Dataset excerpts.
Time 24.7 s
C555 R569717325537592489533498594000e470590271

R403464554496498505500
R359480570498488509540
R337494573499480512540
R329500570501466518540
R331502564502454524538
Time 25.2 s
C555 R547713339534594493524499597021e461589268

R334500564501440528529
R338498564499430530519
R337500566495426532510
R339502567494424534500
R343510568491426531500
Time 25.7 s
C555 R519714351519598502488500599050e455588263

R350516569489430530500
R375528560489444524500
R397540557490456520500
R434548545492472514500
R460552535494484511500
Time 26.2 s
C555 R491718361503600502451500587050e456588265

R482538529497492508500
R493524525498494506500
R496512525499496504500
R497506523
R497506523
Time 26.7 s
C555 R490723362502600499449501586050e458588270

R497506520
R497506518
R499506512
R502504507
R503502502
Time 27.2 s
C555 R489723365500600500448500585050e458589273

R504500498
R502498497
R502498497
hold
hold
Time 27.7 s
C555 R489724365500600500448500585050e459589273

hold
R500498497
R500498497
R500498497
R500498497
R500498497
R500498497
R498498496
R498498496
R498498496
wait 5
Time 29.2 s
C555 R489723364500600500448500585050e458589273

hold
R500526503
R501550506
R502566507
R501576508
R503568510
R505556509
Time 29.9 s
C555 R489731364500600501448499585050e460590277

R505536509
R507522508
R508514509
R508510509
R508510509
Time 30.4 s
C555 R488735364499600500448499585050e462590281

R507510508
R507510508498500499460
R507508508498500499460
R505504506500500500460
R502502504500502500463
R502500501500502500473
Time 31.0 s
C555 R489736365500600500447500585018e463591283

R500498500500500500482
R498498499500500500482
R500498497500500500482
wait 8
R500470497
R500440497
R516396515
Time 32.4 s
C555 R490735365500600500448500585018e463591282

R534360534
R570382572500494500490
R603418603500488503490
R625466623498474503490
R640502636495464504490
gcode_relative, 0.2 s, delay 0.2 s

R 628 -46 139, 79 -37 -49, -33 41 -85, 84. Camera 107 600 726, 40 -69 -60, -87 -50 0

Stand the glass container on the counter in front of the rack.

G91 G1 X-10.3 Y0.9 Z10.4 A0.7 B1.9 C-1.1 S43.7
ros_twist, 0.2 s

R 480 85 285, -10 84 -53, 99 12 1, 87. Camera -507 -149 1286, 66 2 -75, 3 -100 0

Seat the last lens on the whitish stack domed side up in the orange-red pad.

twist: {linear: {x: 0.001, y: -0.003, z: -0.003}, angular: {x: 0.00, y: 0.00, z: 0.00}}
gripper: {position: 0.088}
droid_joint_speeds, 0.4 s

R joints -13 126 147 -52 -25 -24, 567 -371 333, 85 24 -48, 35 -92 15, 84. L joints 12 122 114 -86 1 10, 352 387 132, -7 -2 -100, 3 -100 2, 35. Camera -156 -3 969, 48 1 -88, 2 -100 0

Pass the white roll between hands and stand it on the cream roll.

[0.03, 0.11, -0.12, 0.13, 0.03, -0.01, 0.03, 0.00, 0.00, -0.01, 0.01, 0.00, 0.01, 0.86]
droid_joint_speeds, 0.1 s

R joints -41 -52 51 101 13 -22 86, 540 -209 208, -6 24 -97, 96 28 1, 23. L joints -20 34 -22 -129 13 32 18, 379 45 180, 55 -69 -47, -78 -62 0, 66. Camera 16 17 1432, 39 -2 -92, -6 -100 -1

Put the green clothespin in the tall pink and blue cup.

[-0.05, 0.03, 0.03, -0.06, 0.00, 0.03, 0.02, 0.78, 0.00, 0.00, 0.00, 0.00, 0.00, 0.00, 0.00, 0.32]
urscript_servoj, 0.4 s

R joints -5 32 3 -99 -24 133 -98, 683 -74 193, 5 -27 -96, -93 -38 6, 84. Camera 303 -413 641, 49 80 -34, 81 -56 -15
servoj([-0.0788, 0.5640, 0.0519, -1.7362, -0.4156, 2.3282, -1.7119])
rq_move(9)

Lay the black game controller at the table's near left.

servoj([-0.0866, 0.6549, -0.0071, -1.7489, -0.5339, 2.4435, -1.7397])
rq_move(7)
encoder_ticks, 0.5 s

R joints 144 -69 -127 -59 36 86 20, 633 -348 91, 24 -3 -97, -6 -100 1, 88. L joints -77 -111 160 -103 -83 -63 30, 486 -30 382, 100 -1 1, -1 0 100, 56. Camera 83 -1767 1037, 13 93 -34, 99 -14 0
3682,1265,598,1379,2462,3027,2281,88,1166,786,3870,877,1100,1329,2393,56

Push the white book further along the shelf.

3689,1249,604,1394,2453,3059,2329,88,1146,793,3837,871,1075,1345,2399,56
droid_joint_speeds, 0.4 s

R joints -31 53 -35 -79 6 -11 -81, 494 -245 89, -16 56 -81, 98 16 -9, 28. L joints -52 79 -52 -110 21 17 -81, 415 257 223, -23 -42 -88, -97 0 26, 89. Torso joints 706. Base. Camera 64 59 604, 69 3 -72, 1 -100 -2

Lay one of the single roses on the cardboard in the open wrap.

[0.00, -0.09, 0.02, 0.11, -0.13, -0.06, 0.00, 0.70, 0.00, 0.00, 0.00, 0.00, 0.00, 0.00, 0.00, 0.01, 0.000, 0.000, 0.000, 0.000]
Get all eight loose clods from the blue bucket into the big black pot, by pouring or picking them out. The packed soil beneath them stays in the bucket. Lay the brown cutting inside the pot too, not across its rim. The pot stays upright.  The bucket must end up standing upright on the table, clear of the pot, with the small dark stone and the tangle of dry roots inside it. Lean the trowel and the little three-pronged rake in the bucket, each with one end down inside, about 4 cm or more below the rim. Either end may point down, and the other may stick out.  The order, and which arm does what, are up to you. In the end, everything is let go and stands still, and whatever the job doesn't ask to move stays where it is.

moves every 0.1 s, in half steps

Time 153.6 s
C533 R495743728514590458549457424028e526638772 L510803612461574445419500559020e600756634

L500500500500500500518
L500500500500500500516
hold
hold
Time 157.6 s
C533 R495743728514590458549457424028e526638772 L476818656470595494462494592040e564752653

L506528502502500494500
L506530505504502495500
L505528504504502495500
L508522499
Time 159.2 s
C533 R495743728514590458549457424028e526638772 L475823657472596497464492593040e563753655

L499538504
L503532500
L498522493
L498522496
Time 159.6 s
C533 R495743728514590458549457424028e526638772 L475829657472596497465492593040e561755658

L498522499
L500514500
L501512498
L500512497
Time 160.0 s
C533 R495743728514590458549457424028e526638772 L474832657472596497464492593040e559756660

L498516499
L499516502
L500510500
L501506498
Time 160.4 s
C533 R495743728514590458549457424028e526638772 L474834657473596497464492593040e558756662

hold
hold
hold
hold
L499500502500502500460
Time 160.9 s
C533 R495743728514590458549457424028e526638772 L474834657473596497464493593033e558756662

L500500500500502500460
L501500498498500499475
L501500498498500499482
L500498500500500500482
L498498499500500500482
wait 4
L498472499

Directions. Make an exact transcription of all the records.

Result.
Time 24.7 s
C555 R569717325537592489533498594000e470590271

R403464554496498505500
R359480570498488509540
R337494573499480512540
R329500570501466518540
R331502564502454524538
Time 25.2 s
C555 R547713339534594493524499597021e461589268

R334500564501440528529
R338498564499430530519
R337500566495426532510
R339502567494424534500
R343510568491426531500
Time 25.7 s
C555 R519714351519598502488500599050e455588263

R350516569489430530500
R375528560489444524500
R397540557490456520500
R434548545492472514500
R460552535494484511500
Time 26.2 s
C555 R491718361503600502451500587050e456588265

R482538529497492508500
R493524525498494506500
R496512525499496504500
R497506523
R497506523
Time 26.7 s
C555 R490723362502600499449501586050e458588270

R497506520
R497506518
R499506512
R502504507
R503502502
Time 27.2 s
C555 R489723365500600500448500585050e458589273

R504500498
R502498497
R502498497
hold
hold
Time 27.7 s
C555 R489724365500600500448500585050e459589273

hold
R500498497
R500498497
R500498497
R500498497
R500498497
R500498497
R498498496
R498498496
R498498496
wait 5
Time 29.2 s
C555 R489723364500600500448500585050e458589273

hold
R500526503
R501550506
R502566507
R501576508
R503568510
R505556509
Time 29.9 s
C555 R489731364500600501448499585050e460590277

R505536509
R507522508
R508514509
R508510509
R508510509
Time 30.4 s
C555 R488735364499600500448499585050e462590281

R507510508
R507510508498500499460
R507508508498500499460
R505504506500500500460
R502502504500502500463
R502500501500502500473
Time 31.0 s
C555 R489736365500600500447500585018e463591283

R500498500500500500482
R498498499500500500482
R500498497500500500482
wait 8
R500470497
R500440497
R516396515
Time 32.4 s
C555 R490735365500600500448500585018e463591282

R534360534
R570382572500494500490
R603418603500488503490
R625466623498474503490
R640502636495464504490
gcode_relative, 0.2 s, delay 0.2 s

R 628 -46 139, 79 -37 -49, -33 41 -85, 84. Camera 107 600 726, 40 -69 -60, -87 -50 0

Stand the glass container on the counter in front of the rack.

G91 G1 X-10.3 Y0.9 Z10.4 A0.7 B1.9 C-1.1 S43.7
ros_twist, 0.2 s

R 480 85 285, -10 84 -53, 99 12 1, 87. Camera -507 -149 1286, 66 2 -75, 3 -100 0

Seat the last lens on the whitish stack domed side up in the orange-red pad.

twist: {linear: {x: 0.001, y: -0.003, z: -0.003}, angular: {x: 0.00, y: 0.00, z: 0.00}}
gripper: {position: 0.088}
droid_joint_speeds, 0.4 s

R joints -13 126 147 -52 -25 -24, 567 -371 333, 85 24 -48, 35 -92 15, 84. L joints 12 122 114 -86 1 10, 352 387 132, -7 -2 -100, 3 -100 2, 35. Camera -156 -3 969, 48 1 -88, 2 -100 0

Pass the white roll between hands and stand it on the cream roll.

[0.03, 0.11, -0.12, 0.13, 0.03, -0.01, 0.03, 0.00, 0.00, -0.01, 0.01, 0.00, 0.01, 0.86]
droid_joint_speeds, 0.1 s

R joints -41 -52 51 101 13 -22 86, 540 -209 208, -6 24 -97, 96 28 1, 23. L joints -20 34 -22 -129 13 32 18, 379 45 180, 55 -69 -47, -78 -62 0, 66. Camera 16 17 1432, 39 -2 -92, -6 -100 -1

Put the green clothespin in the tall pink and blue cup.

[-0.05, 0.03, 0.03, -0.06, 0.00, 0.03, 0.02, 0.78, 0.00, 0.00, 0.00, 0.00, 0.00, 0.00, 0.00, 0.32]
urscript_servoj, 0.4 s

R joints -5 32 3 -99 -24 133 -98, 683 -74 193, 5 -27 -96, -93 -38 6, 84. Camera 303 -413 641, 49 80 -34, 81 -56 -15
servoj([-0.0788, 0.5640, 0.0519, -1.7362, -0.4156, 2.3282, -1.7119])
rq_move(9)

Lay the black game controller at the table's near left.

servoj([-0.0866, 0.6549, -0.0071, -1.7489, -0.5339, 2.4435, -1.7397])
rq_move(7)
encoder_ticks, 0.5 s

R joints 144 -69 -127 -59 36 86 20, 633 -348 91, 24 -3 -97, -6 -100 1, 88. L joints -77 -111 160 -103 -83 -63 30, 486 -30 382, 100 -1 1, -1 0 100, 56. Camera 83 -1767 1037, 13 93 -34, 99 -14 0
3682,1265,598,1379,2462,3027,2281,88,1166,786,3870,877,1100,1329,2393,56

Push the white book further along the shelf.

3689,1249,604,1394,2453,3059,2329,88,1146,793,3837,871,1075,1345,2399,56
droid_joint_speeds, 0.4 s

R joints -31 53 -35 -79 6 -11 -81, 494 -245 89, -16 56 -81, 98 16 -9, 28. L joints -52 79 -52 -110 21 17 -81, 415 257 223, -23 -42 -88, -97 0 26, 89. Torso joints 706. Base. Camera 64 59 604, 69 3 -72, 1 -100 -2

Lay one of the single roses on the cardboard in the open wrap.

[0.00, -0.09, 0.02, 0.11, -0.13, -0.06, 0.00, 0.70, 0.00, 0.00, 0.00, 0.00, 0.00, 0.00, 0.00, 0.01, 0.000, 0.000, 0.000, 0.000]
Get all eight loose clods from the blue bucket into the big black pot, by pouring or picking them out. The packed soil beneath them stays in the bucket. Lay the brown cutting inside the pot too, not across its rim. The pot stays upright.  The bucket must end up standing upright on the table, clear of the pot, with the small dark stone and the tangle of dry roots inside it. Lean the trowel and the little three-pronged rake in the bucket, each with one end down inside, about 4 cm or more below the rim. Either end may point down, and the other may stick out.  The order, and which arm does what, are up to you. In the end, everything is let go and stands still, and whatever the job doesn't ask to move stays where it is.

moves every 0.1 s, in half steps

Time 153.6 s
C533 R495743728514590458549457424028e526638772 L510803612461574445419500559020e600756634

L500500500500500500518
L500500500500500500516
hold
hold
Time 157.6 s
C533 R495743728514590458549457424028e526638772 L476818656470595494462494592040e564752653

L506528502502500494500
L506530505504502495500
L505528504504502495500
L508522499
Time 159.2 s
C533 R495743728514590458549457424028e526638772 L475823657472596497464492593040e563753655

L499538504
L503532500
L498522493
L498522496
Time 159.6 s
C533 R495743728514590458549457424028e526638772 L475829657472596497465492593040e561755658

L498522499
L500514500
L501512498
L500512497
Time 160.0 s
C533 R495743728514590458549457424028e526638772 L474832657472596497464492593040e559756660

L498516499
L499516502
L500510500
L501506498
Time 160.4 s
C533 R495743728514590458549457424028e526638772 L474834657473596497464492593040e558756662

hold
hold
hold
hold
L499500502500502500460
Time 160.9 s
C533 R495743728514590458549457424028e526638772 L474834657473596497464493593033e558756662

L500500500500502500460
L501500498498500499475
L501500498498500499482
L500498500500500500482
L498498499500500500482
wait 4
L498472499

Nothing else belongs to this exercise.